Brexit : l’Irlande va-t-elle conduire à un « hard Brexit » ?

Mis à jour : 4 oct. 2018


© Noorinfo

Les faits :

Un sommet européen informel les 19-20 septembre en Autriche a mis en exergue la difficulté de trouver un accord sur la situation de l’Irlande après la sortie du Royaume-Uni de l’Union Européenne le 29 mars prochain.


Mon décryptage :

L’Irlande est divisée en deux parties : la République d’Irlande (dit Irlande) et l’Irlande du Nord. L’Irlande est un état indépendant de 4,8M d’habitants majoritairement catholiques, membre de l’Union Européenne depuis le 1/1/1973 et membre de la zone euro depuis le 1/1/1999. L’Irlande du Nord est un pays de 1,8M d’habitants (48% protestants, 45% catholiques) qui dépend du Royaume-Uni.


La sortie du Royaume-Uni de l’Union Européenne établit donc une fracture entre ces 2 parties irlandaises.
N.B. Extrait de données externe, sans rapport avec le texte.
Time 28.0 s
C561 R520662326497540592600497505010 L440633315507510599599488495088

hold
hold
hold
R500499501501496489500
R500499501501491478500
Le sujet est d’autant plus délicat que ces deux pays ont signé il y a 20 ans un accord de paix mettant fin à 30 ans de guerre civile entre les nationalistes catholiques irlandais et les loyalistes protestants attachés au Royaume-Uni. La mise en place d’une frontière entre le Nord et le Sud risquerait de raviver les flammes de ce conflit.


Ni le Royaume-Uni ni l’Union Européenne ne souhaitent le rétablissement d’une frontière.


Problème : leurs propositions sont incompatibles entre elles.


L’Union Européenne propose que l’Irlande du Nord ait un statut douanier séparé du reste du Royaume-Uni, aligné sur les règles de l’Union Européenne, appelé « Irish backstop ». Il faudrait cependant une frontière maritime entre l’Irlande du Nord et le Royaume-Uni.


T. May s’y oppose fermement car cela romprait l’unité du Royaume-Uni. Elle doit aussi respecter la volonté du DUP (Democratic Unionist Party) en Irlande du Nord, avec lequel elle a signé un accord de gouvernement en juin 2017 et qui y est opposé, au risque de menacer sa majorité parlementaire.


T. May propose, dans son plan « Chequers », du nom de sa villégiature officielle, une sorte d’Union douanière, où le Royaume-Uni collecterait les droits de douane en Irlande du Nord avec des taux différents selon le pays de destination à qui il reverserait ce qui lui revient.


Inacceptable pour l’Union Européenne qui n’a aucune intention de déléguer sa politique douanière, y voit une incapacité à contrôler les flux de marchandises sans frontière et une source de fraude.


Le comble : les Irlandais du Nord ont voté à 56% contre le Brexit et seraient même 70% aujourd’hui à vouloir rester dans l’Union Européenne.


Ma recommandation :

Il va falloir que le Royaume-Uni et l’Union Européenne fassent rapidement preuve d’imagination pour se sortir de cet imbroglio irlandais car aucun compromis n’est apparu lors du sommet de Salzbourg. Le calendrier semble difficile à respecter : les conditions du Brexit devraient être approuvées lors d’un sommet extraordinaire les 13 et 14 novembre. Le Parlement britannique et le Parlement européen devront ensuite ratifier le texte avant le 29 mars 2019, date de sortie officielle du Royaume-Uni de l’Union Européenne. Il est cependant prévu une période de transition jusqu’à fin 2020 durant laquelle le Royaume-Uni restera dans l’union douanière européenne. Tous les scénarios sont encore possibles : « hard Brexit » ou « soft Brexit » car même si la volonté des 2 parties de trouver un accord est réelle, encore faut-il que cet accord soit ratifié par le Parlement britannique.


Le baromètre de la situation est la livre sterling : après avoir baissé de 20% depuis le référendum du 23 juin 2016, la livre sterling s’est stabilisée autour d’1,13€.Un rebond est probable en cas d’accord mais sans accord, certains experts prévoient qu’elle pourrait atteindre 1 €.